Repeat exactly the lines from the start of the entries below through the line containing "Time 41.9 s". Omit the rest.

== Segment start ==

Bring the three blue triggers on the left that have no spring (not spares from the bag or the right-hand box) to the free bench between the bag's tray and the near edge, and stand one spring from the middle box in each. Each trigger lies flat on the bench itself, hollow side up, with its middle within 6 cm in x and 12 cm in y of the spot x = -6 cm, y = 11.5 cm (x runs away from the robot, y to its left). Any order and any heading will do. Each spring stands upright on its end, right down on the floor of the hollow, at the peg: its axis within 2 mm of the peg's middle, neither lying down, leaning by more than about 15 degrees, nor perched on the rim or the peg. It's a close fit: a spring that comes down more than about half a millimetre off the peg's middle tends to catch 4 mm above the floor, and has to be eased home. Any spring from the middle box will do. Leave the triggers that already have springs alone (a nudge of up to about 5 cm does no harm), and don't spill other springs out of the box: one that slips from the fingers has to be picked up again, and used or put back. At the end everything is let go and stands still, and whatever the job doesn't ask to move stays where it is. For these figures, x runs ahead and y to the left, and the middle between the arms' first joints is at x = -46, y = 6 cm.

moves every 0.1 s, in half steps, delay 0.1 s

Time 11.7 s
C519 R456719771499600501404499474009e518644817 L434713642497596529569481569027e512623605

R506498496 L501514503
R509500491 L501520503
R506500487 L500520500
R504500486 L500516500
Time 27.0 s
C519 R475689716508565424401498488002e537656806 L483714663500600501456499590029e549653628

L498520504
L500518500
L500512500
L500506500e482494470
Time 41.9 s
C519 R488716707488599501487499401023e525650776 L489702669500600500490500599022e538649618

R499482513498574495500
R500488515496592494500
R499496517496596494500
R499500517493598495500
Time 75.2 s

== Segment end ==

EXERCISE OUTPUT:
Bring the three blue triggers on the left that have no spring (not spares from the bag or the right-hand box) to the free bench between the bag's tray and the near edge, and stand one spring from the middle box in each. Each trigger lies flat on the bench itself, hollow side up, with its middle within 6 cm in x and 12 cm in y of the spot x = -6 cm, y = 11.5 cm (x runs away from the robot, y to its left). Any order and any heading will do. Each spring stands upright on its end, right down on the floor of the hollow, at the peg: its axis within 2 mm of the peg's middle, neither lying down, leaning by more than about 15 degrees, nor perched on the rim or the peg. It's a close fit: a spring that comes down more than about half a millimetre off the peg's middle tends to catch 4 mm above the floor, and has to be eased home. Any spring from the middle box will do. Leave the triggers that already have springs alone (a nudge of up to about 5 cm does no harm), and don't spill other springs out of the box: one that slips from the fingers has to be picked up again, and used or put back. At the end everything is let go and stands still, and whatever the job doesn't ask to move stays where it is. For these figures, x runs ahead and y to the left, and the middle between the arms' first joints is at x = -46, y = 6 cm.

moves every 0.1 s, in half steps, delay 0.1 s

Time 11.7 s
C519 R456719771499600501404499474009e518644817 L434713642497596529569481569027e512623605

R506498496 L501514503
R509500491 L501520503
R506500487 L500520500
R504500486 L500516500
Time 27.0 s
C519 R475689716508565424401498488002e537656806 L483714663500600501456499590029e549653628

L498520504
L500518500
L500512500
L500506500e482494470
Time 41.9 s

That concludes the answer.